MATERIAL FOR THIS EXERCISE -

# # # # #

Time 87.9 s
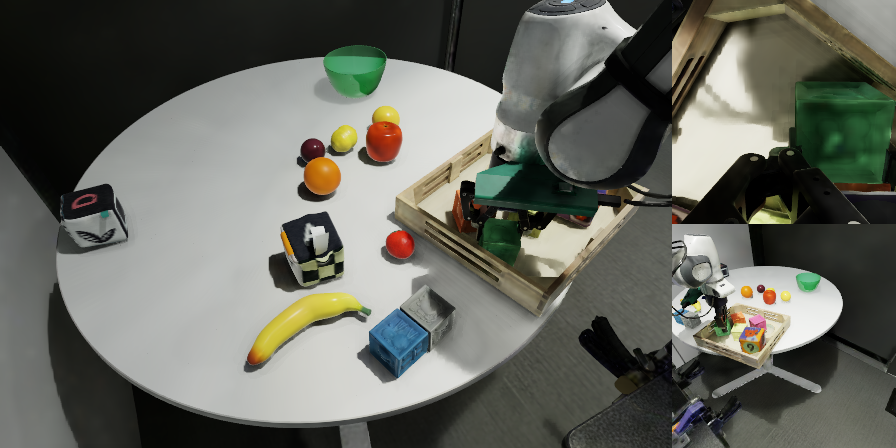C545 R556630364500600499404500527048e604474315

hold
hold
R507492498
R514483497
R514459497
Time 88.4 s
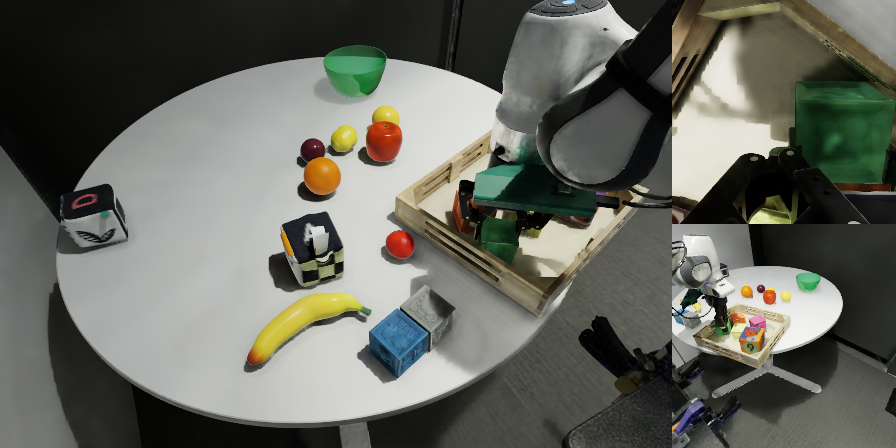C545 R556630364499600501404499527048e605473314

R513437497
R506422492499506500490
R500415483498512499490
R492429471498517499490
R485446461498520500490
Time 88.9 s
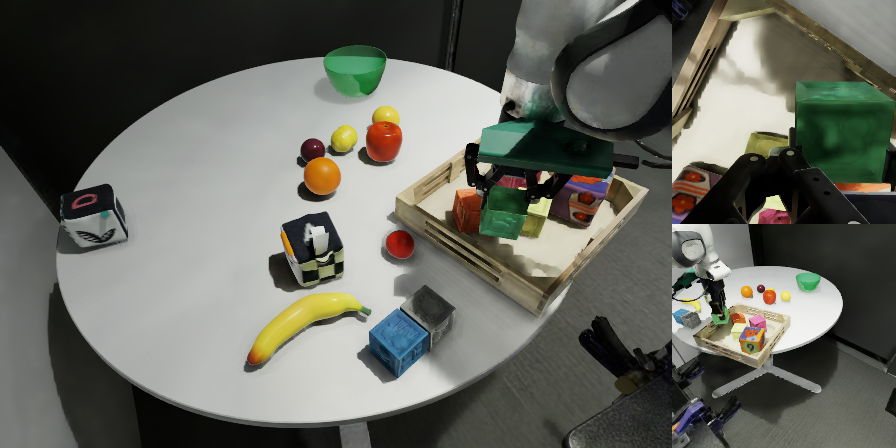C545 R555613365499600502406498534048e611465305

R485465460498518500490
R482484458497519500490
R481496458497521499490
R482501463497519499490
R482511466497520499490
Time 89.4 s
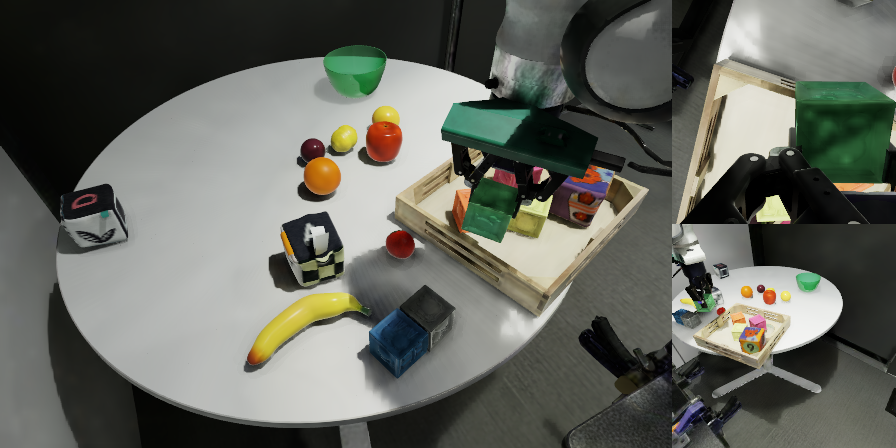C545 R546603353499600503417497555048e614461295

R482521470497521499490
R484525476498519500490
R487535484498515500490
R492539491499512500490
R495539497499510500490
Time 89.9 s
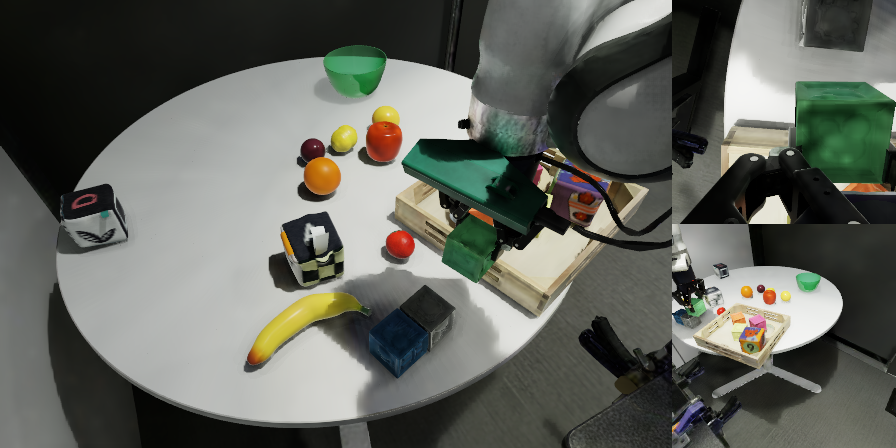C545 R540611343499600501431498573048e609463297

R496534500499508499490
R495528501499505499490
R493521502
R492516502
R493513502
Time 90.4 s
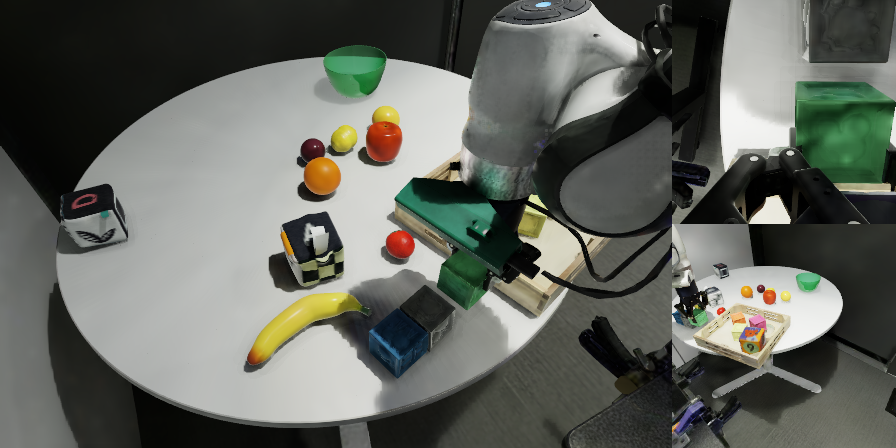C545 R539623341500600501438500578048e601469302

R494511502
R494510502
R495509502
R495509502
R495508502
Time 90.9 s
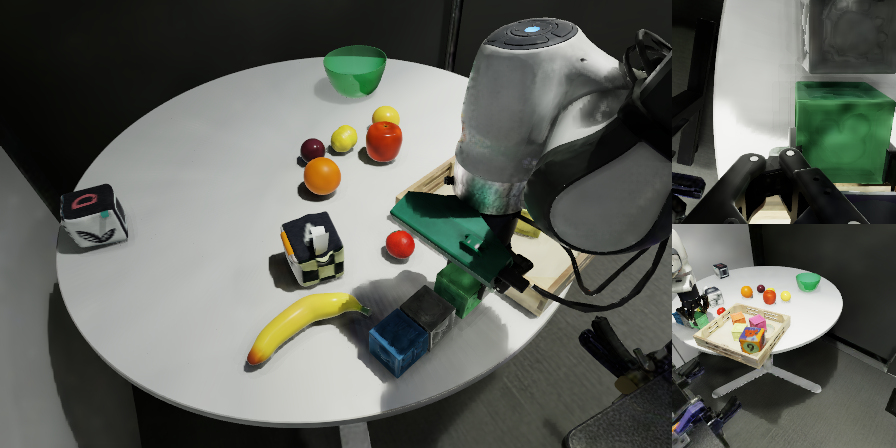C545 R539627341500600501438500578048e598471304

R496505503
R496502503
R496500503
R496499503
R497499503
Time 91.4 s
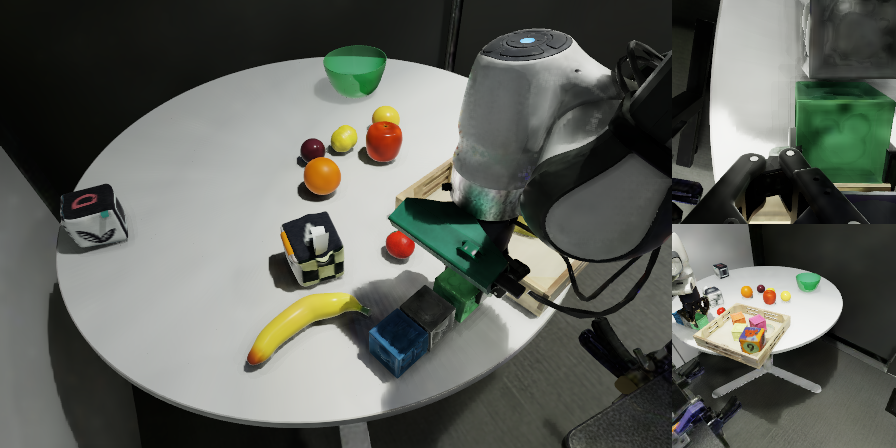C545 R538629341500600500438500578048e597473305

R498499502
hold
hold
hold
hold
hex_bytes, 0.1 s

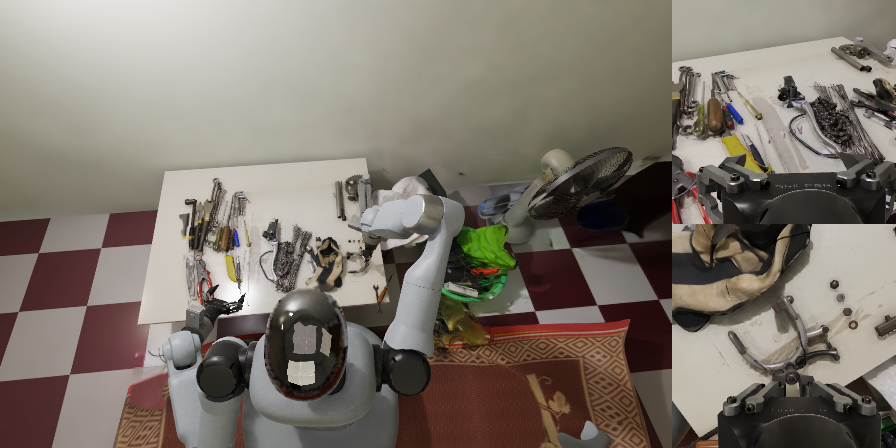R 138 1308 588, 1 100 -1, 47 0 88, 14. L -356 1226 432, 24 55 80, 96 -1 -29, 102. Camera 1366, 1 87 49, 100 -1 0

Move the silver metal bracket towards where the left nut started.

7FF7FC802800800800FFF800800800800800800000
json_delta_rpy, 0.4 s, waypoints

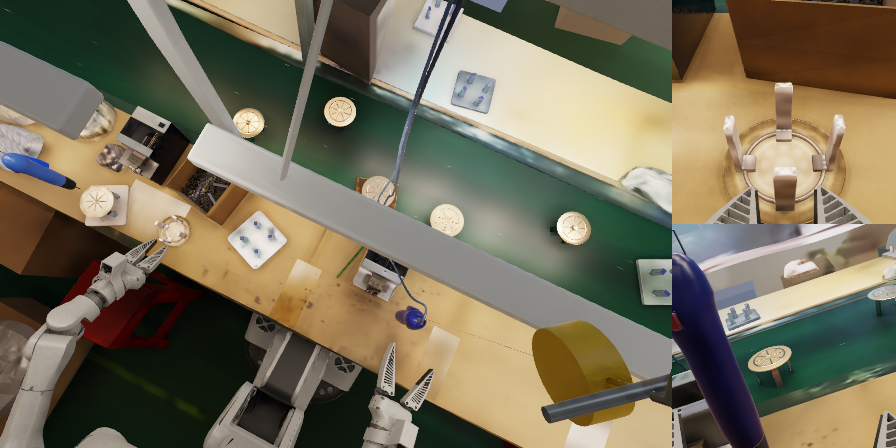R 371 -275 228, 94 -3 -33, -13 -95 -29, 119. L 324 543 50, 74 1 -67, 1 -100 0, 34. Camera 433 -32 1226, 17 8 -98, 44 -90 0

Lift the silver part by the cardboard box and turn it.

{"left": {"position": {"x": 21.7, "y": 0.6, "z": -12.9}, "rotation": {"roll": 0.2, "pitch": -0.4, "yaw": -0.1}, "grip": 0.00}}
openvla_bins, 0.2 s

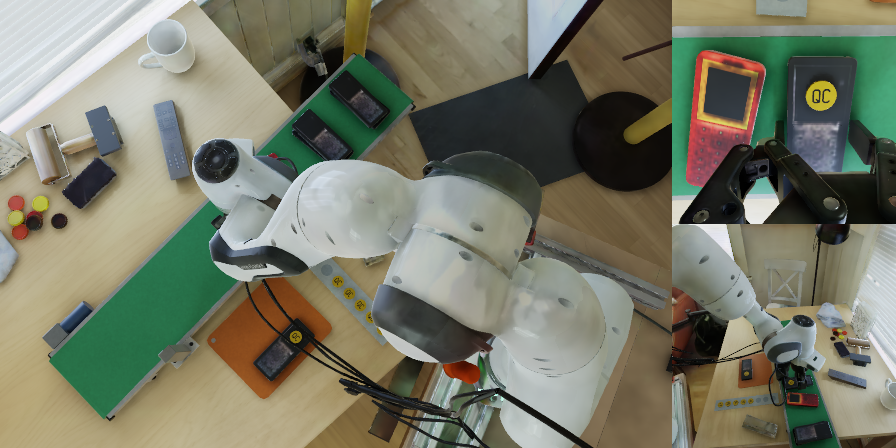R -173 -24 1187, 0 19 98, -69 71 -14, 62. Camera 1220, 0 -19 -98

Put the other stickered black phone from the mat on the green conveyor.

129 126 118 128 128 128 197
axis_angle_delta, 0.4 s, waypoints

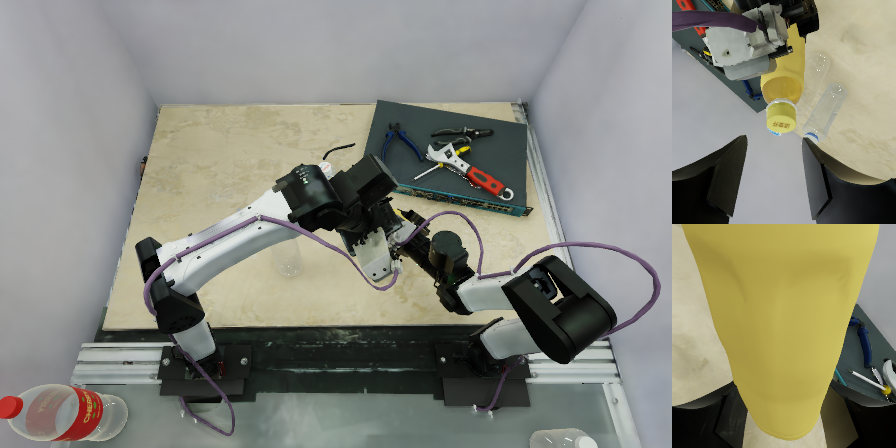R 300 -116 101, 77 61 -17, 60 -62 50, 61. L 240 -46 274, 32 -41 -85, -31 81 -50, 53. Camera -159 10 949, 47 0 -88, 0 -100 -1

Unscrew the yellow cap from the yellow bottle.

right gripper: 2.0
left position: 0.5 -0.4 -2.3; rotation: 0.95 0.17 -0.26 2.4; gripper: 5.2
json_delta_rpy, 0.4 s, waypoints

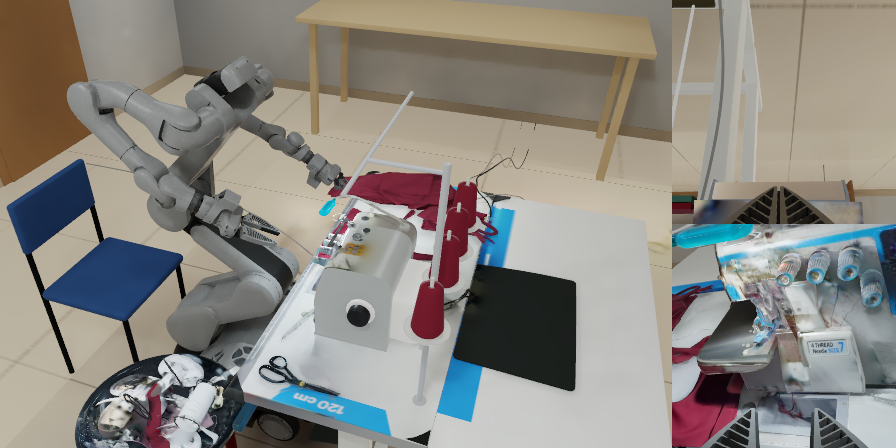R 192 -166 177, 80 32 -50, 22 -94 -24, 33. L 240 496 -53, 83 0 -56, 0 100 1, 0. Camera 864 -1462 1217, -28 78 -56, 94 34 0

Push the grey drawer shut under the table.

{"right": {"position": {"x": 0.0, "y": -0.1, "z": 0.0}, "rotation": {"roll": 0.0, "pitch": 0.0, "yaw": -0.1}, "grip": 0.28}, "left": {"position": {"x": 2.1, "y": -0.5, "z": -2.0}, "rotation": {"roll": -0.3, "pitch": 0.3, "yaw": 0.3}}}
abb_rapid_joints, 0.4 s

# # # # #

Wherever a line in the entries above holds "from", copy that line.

Put the other stickered black phone from the mat on the green conveyor.
Unscrew the yellow cap from the yellow bottle.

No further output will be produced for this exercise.